Vor Teneriffa sind sieben Touristen gemeldet worden. Sie haben in einem Schutzgebiet den Abstand zu Walen missachtet. Wir zeigen das Video.

Von Johannes Bornewasser – letzte Änderung: – Lesedauer: 2 Minuten – 0 Leserkommentare bei Teneriffa News

Die Anzeige ist raus! Vor Teneriffa haben sieben Touristen ein Schutzgebiet für Wale missachtet und sind trotz Verbots mit den Meeressäugern geschwommen. Die Strafe für derartiges Fehlverhalten liegt bei bis zu 60.000 Euro.

Die Guardia Civil hat bereits Ermittlungen aufgenommen. Diese werden über die Finanz- und Grenzschutzbehörde geleitet, da sich das ZEC-Schutzgebiet in den Gewässern vor der größten Kanaren-Insel befindet.

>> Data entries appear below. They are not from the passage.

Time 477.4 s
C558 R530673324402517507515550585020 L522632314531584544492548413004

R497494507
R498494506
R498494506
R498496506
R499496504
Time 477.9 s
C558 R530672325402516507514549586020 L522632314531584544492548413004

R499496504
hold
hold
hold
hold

Ein Missachten der Schutzzone für Grindwale gilt als schwerwiegender Verstoß gegen die Umwelt-Auflagen der Kanaren. Die Geldstrafen sind je nach Schwere gestaffelt und erreichen in Extremfällen empfindliche Höhen.

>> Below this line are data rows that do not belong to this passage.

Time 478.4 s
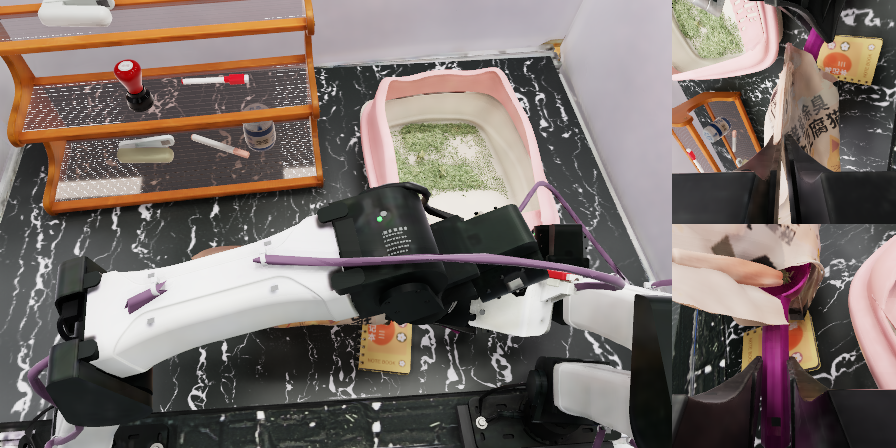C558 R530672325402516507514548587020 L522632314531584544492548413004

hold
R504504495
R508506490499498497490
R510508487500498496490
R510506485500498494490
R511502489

Teneriffa-Touristen missachten Wal-Schutzzone

Der Vorfall ereignete sich bereits vor rund zwei Wochen. Doch erst jetzt kamen Videos davon ans Licht. Ein Clip tauchte in einer Whatsapp-Gruppe auf und erreichte so über Umwege und mit Verzögerung die Polizei auf Teneriffa.

In dem Clip zu sehen sind sieben Personen, die in unmittelbarer Nähe zu den Walen schwimmen. Als die Meeressäuger an den inzwischen als Touristen identifizierten Personen vorbei schwimmen, tauchen einige von ihnen unter, um die Tiere unter Wasser zu beobachten:

Die Guardia Civil ermittelte in der Zwischenzeit, dass die Gruppe ein Boot gemietet hatte und damit aufs Meer hinausgefahren war. Auf dem Trip entdeckten die Urlauber die Wale und sprangen zu ihnen ins Wasser.

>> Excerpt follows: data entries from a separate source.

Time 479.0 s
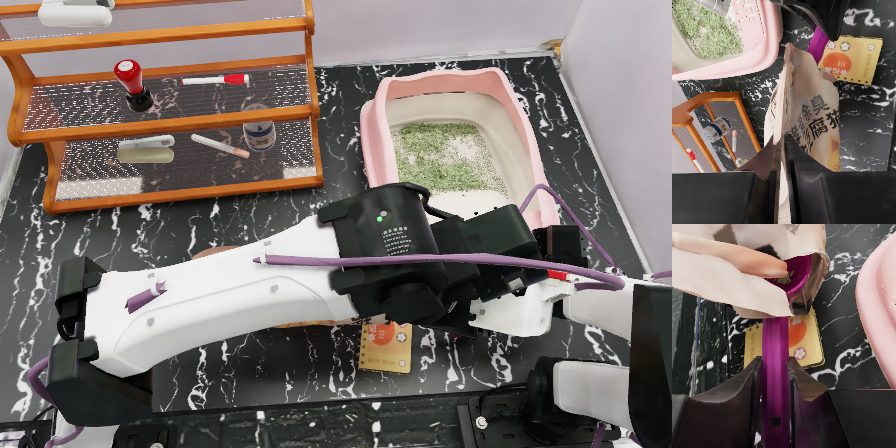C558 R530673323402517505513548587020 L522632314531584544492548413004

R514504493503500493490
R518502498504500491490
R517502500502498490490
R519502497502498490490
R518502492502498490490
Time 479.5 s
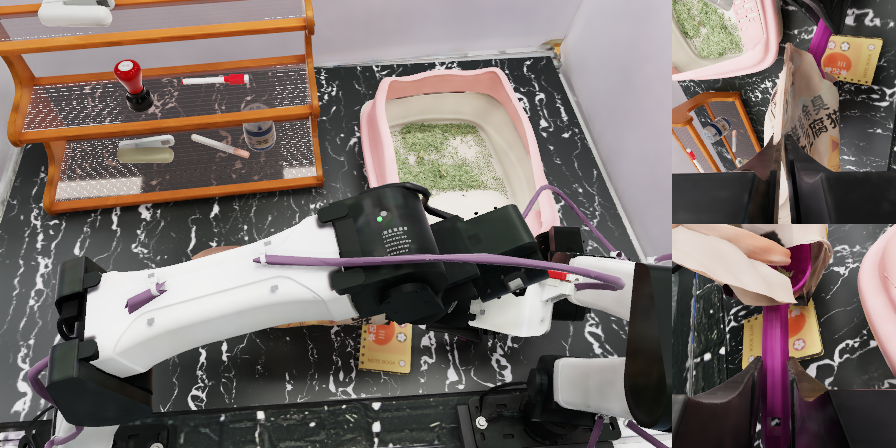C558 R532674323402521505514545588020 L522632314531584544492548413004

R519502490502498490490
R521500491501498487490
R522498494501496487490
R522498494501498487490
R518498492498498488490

Damit wurde ein Verstoß gegen den Königlichen Erlass 1727/2007 begangen. Er untersagt das Schwimmen und Tauchen mit den Tieren innerhalb einer Schutzzone ohne Ausnahme.

Touristen tauchen mit Walen – und hoffen auf Gnade

Die Freunde gaben an, das Gesetz nicht gekannt zu haben. Die Ermittler zeigten sich davon unbeeindruckt. Nach dem Prinzip „Unwissenheit schützt vor Strafe nicht“, wurde die Anzeige dennoch geschrieben.

Die Kanaren gelten als Europas Zone mit der größten Wal-Population. Der Schutz der Tiere werde streng bewacht und ernst genommen, hieß es. Wie hoch die Strafe ausfällt, wird nun aller Voraussicht nach ein Richter entscheiden müssen.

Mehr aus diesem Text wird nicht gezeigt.